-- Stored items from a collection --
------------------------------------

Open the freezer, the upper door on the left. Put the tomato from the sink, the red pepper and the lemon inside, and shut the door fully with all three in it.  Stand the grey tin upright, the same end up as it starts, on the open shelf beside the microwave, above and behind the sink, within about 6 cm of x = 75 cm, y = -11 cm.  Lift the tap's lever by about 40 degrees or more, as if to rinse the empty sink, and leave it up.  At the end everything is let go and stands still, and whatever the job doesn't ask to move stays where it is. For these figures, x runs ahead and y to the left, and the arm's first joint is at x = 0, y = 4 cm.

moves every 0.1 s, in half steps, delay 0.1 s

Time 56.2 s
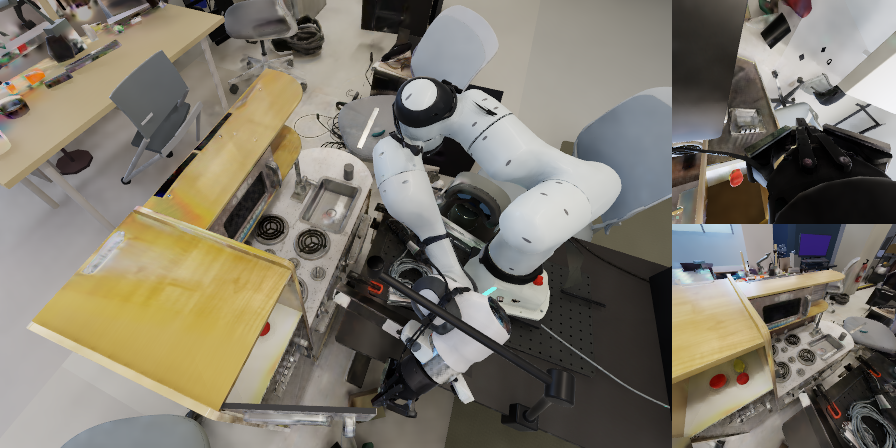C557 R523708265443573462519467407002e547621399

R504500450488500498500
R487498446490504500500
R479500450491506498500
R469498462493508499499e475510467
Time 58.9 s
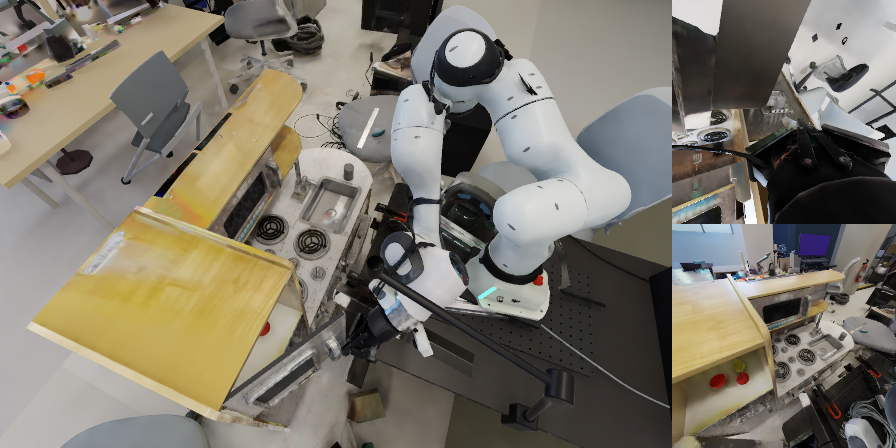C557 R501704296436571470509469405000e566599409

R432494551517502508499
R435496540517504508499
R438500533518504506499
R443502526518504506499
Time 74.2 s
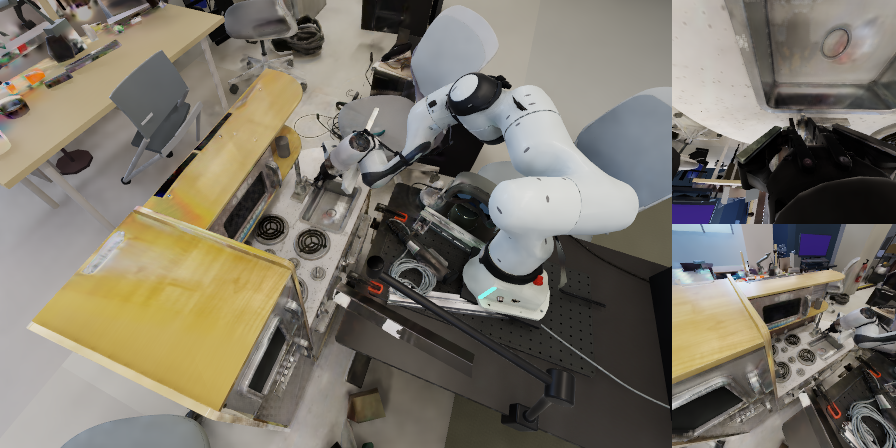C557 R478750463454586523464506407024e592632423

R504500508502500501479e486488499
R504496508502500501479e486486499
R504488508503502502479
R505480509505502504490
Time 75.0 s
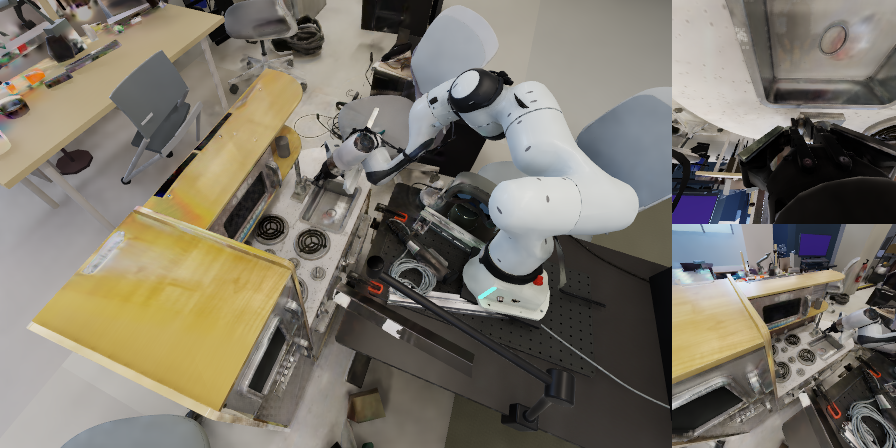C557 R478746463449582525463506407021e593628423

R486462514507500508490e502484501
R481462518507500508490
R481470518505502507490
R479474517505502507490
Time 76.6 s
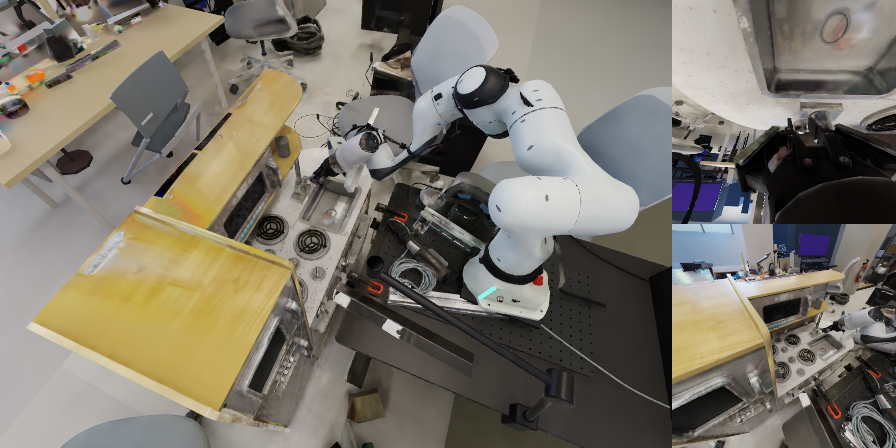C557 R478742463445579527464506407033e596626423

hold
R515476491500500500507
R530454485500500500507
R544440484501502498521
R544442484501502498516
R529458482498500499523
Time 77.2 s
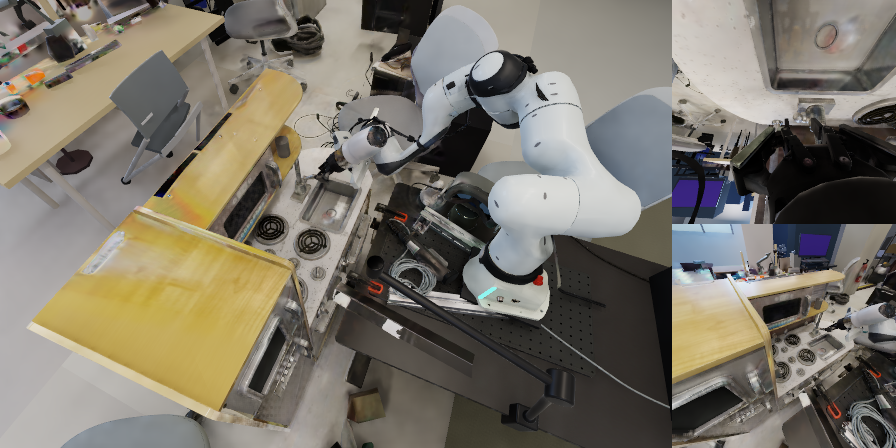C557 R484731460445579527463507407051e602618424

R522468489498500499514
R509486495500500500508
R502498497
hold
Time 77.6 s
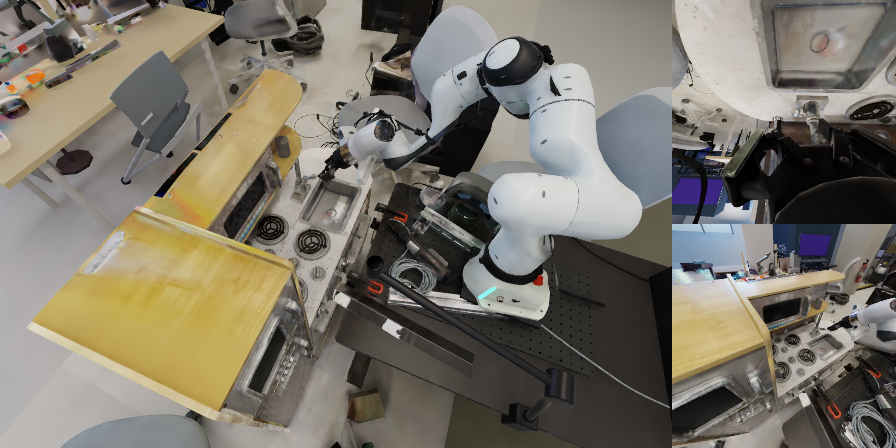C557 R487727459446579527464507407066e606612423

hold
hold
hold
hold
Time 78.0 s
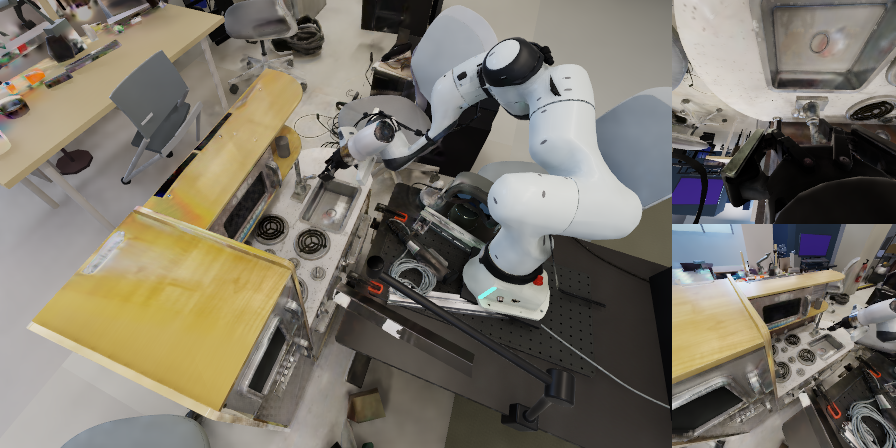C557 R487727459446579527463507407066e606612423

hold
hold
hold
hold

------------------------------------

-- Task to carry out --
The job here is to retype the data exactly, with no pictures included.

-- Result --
Open the freezer, the upper door on the left. Put the tomato from the sink, the red pepper and the lemon inside, and shut the door fully with all three in it.  Stand the grey tin upright, the same end up as it starts, on the open shelf beside the microwave, above and behind the sink, within about 6 cm of x = 75 cm, y = -11 cm.  Lift the tap's lever by about 40 degrees or more, as if to rinse the empty sink, and leave it up.  At the end everything is let go and stands still, and whatever the job doesn't ask to move stays where it is. For these figures, x runs ahead and y to the left, and the arm's first joint is at x = 0, y = 4 cm.

moves every 0.1 s, in half steps, delay 0.1 s

Time 56.2 s
C557 R523708265443573462519467407002e547621399

R504500450488500498500
R487498446490504500500
R479500450491506498500
R469498462493508499499e475510467
Time 58.9 s
C557 R501704296436571470509469405000e566599409

R432494551517502508499
R435496540517504508499
R438500533518504506499
R443502526518504506499
Time 74.2 s
C557 R478750463454586523464506407024e592632423

R504500508502500501479e486488499
R504496508502500501479e486486499
R504488508503502502479
R505480509505502504490
Time 75.0 s
C557 R478746463449582525463506407021e593628423

R486462514507500508490e502484501
R481462518507500508490
R481470518505502507490
R479474517505502507490
Time 76.6 s
C557 R478742463445579527464506407033e596626423

hold
R515476491500500500507
R530454485500500500507
R544440484501502498521
R544442484501502498516
R529458482498500499523
Time 77.2 s
C557 R484731460445579527463507407051e602618424

R522468489498500499514
R509486495500500500508
R502498497
hold
Time 77.6 s
C557 R487727459446579527464507407066e606612423

hold
hold
hold
hold
Time 78.0 s
C557 R487727459446579527463507407066e606612423

hold
hold
hold
hold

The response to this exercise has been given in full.